Assessing land suitability for climate-smart pond aquaculture in Tanzania’s Mara Region using AHP–GIS
摘要
Climate-smart aquaculture (CSAq) is increasingly recognized as a pathway to enhance food security and climate resilience in sub-Saharan Africa. However, identifying environmentally suitable areas remains essential for guiding sustainable aquaculture expansion. This study assessed land suitability for pond-based CSAq in the Mara Region, Tanzania, using a multi-criteria evaluation framework integrating the Analytic Hierarchy Process (AHP) with Geographic Information Systems (GIS). Six biophysical criteria slope, elevation, soil clay content, rainfall, temperature, and land use/land cover were weighted through expert pairwise comparison and integrated using a weighted overlay approach to generate a composite suitability surface. The resulting map classified the region into Unsuitable, Suitable, and Most Suitable zones, with most of the landscape falling within the Suitable and Most Suitable classes. Most Suitable clusters were concentrated in western and central districts, particularly Bunda and Musoma District Councils, where low slopes, adequate rainfall, clay-rich soils, and compatible land cover co-occur.

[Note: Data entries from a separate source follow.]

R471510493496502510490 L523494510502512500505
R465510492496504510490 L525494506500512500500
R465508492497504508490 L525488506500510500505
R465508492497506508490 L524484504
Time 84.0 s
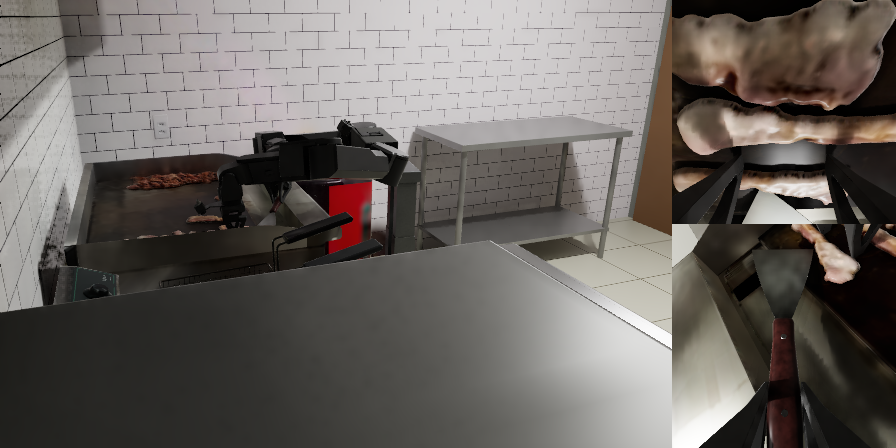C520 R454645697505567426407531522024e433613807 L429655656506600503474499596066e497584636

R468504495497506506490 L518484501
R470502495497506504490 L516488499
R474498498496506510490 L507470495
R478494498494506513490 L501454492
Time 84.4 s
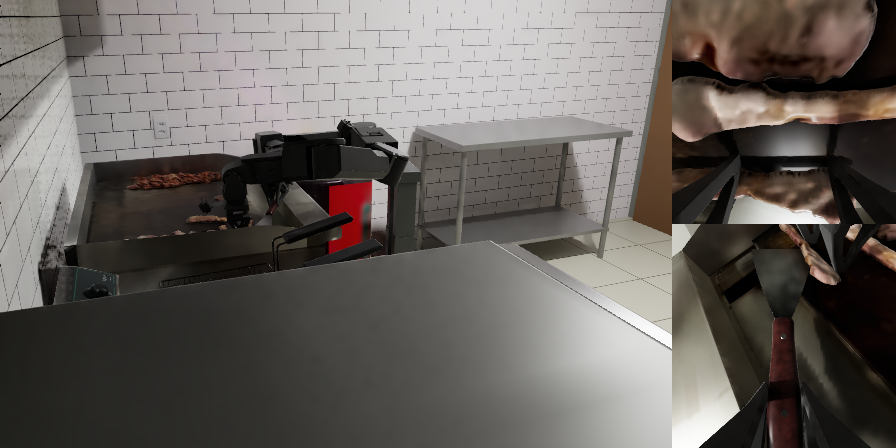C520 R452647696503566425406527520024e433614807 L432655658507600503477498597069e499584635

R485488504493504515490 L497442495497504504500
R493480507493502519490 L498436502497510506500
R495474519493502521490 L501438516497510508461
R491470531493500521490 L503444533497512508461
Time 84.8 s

Unsuitable areas were spatially limited and primarily associated with steeper eastern and southern highlands and localized sandy–gravelly soils. Among the evaluated criteria, slope emerged as the dominant determinant of suitability (weight = 0.25), while rainfall and soil characteristics reinforced hydrological reliability and water-retention capacity. After excluding Serengeti National Park to ensure regulatory compliance, Most Suitable zones remained spatially coherent across administratively relevant districts. Model robustness was confirmed through sensitivity analysis (CR = 0.06), and validation using 50 existing pond locations showed that all ponds were located within the two highest suitability classes, indicating strong concordance between modeled suitability and observed site selection patterns. By integrating environmental screening, conservation constraints, sensitivity testing, and empirical validation, the study provides a transparent and replicable decision-support framework for district-level planning of sustainable pond aquaculture under climate variability.